Each project can defined its own set of variable controlling the generation of the ninja file of Makefile.

$ ../nstools/bin/nsconfig .. -list-vars
Project variables list:
name           | description
---------------|---------------------------------------------------------
simd           | SIMD extension to use
optional_flags | Optional flags like FMA, FP16...
mpfr           | MPFR compilation flags (for tests only)
sleef          | Sleef compilation flags (for benchmarks only)
benchmark      | Google benchmark compilation flags (for benchmarks only)

Finally one can choose what to do and compile NSIMD and its tests.

$ ../nstools/bin/nsconfig .. -Dsimd=avx2
$ ninja
$ ninja tests

Note that MPFR (https://www.mpfr.org/) is needed to compile the tests. If you do not have the MPFR header installed on your system or if you want to use a custom version of MPFR you can tell nsconfig how where to find it.

$ ../nstools/bin/nsconfig .. -Dsimd=avx2 \
      -Dmpfr="-Iwhere/is/mpfr/include -Lwhere/is/mpfr/lib -lmpfr"
$ ninja
$ ninja tests

Nsconfig comes with nstest a small tool to execute tests.

$ ../nstools/bin/nstest -j20

Cross compilation

It is useful to cross-compile for example when you are on a Intel workstation and want to compile for a Raspberry Pi. Nsconfig generate some code, compile and run it to obtain informations on the C or C++ compilers. When cross compiling, unless you configured your Linux box with binfmt_misc to tranparently execute aarch64 binaries on a x86_64 host you need to give nsconfig all the informations about the compilers so that it does not need to run aarch64 code on x86_64 host.

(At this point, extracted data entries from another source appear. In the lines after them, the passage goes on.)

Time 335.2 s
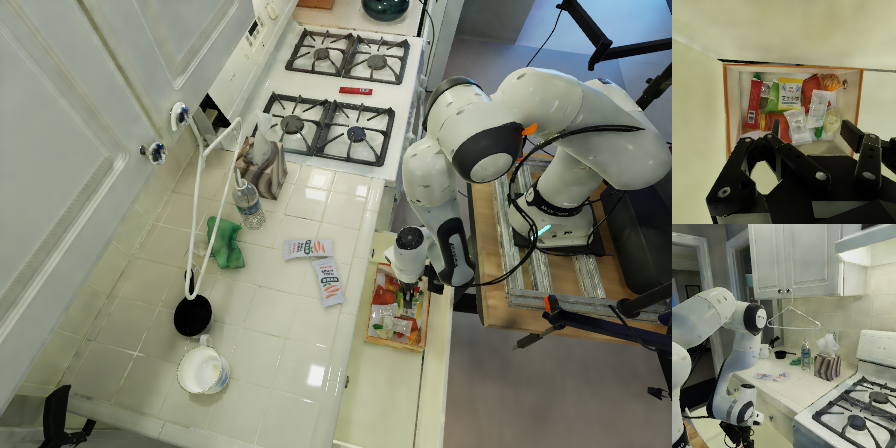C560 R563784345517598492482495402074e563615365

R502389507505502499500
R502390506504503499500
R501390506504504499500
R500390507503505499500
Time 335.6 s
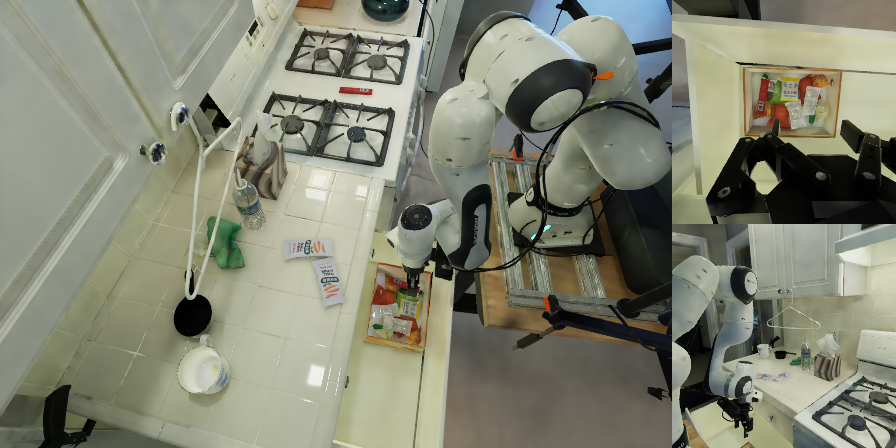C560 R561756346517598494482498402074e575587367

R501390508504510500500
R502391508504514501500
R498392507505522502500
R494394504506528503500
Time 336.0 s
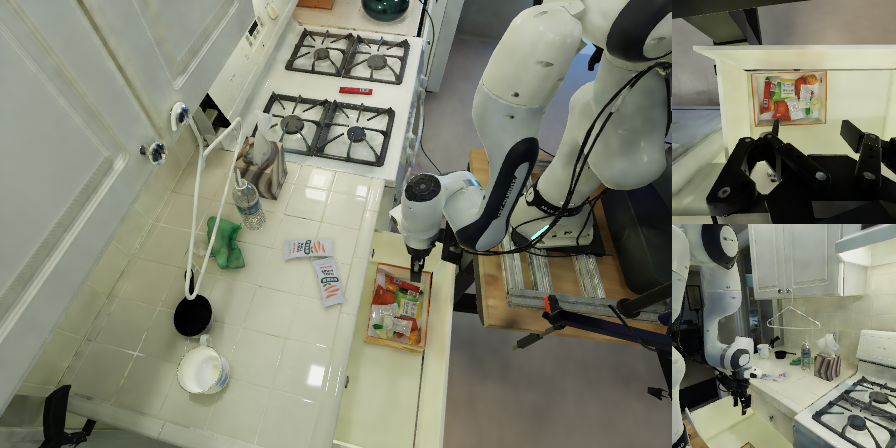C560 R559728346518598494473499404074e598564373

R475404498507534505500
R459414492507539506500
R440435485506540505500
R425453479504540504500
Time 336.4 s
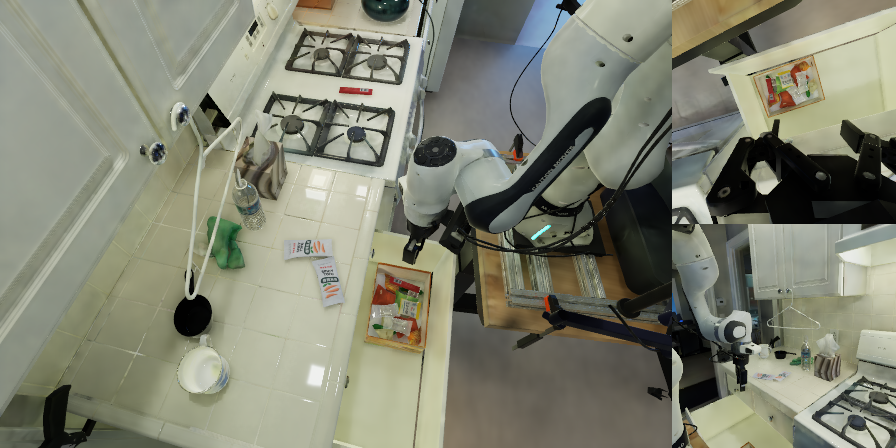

$ ../nstools/bin/nsconfig .. -Dsimd=aarch64 \
      -ccomp=gcc,aarch64-linux-gnu-gcc,10.0,aarch64 \
      -cppcomp=gcc,aarch64-linux-gnu-g++,10.0,aarch64

Defines that control NSIMD compilation and usage

Several defines control NSIMD.

  • FMA or NSIMD_FMA indicate to NSIMD that fma intrinsics can be used when compiling code. This is useful on Intel SSE2, SSE42, AVX and AVX2.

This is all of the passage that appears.